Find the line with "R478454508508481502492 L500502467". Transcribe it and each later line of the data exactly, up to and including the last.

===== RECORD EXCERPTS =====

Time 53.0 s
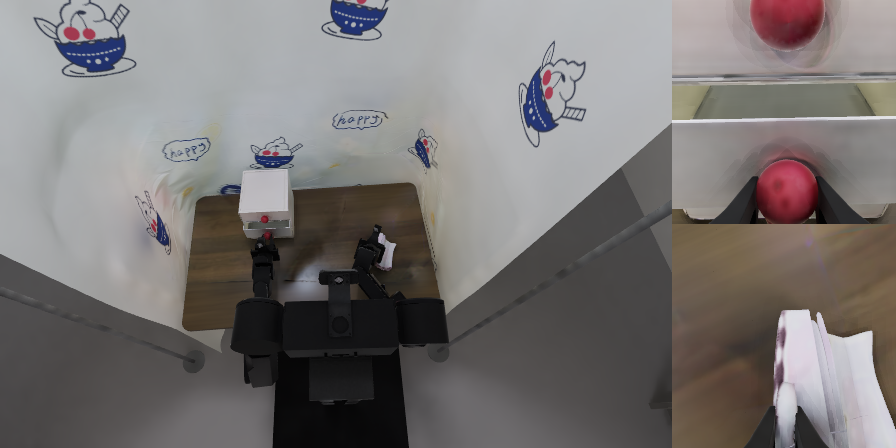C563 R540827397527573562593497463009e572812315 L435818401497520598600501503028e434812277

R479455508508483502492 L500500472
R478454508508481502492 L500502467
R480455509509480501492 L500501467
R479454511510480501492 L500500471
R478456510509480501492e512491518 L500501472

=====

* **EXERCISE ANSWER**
R478454508508481502492 L500502467
R480455509509480501492 L500501467
R479454511510480501492 L500500471
R478456510509480501492e512491518 L500501472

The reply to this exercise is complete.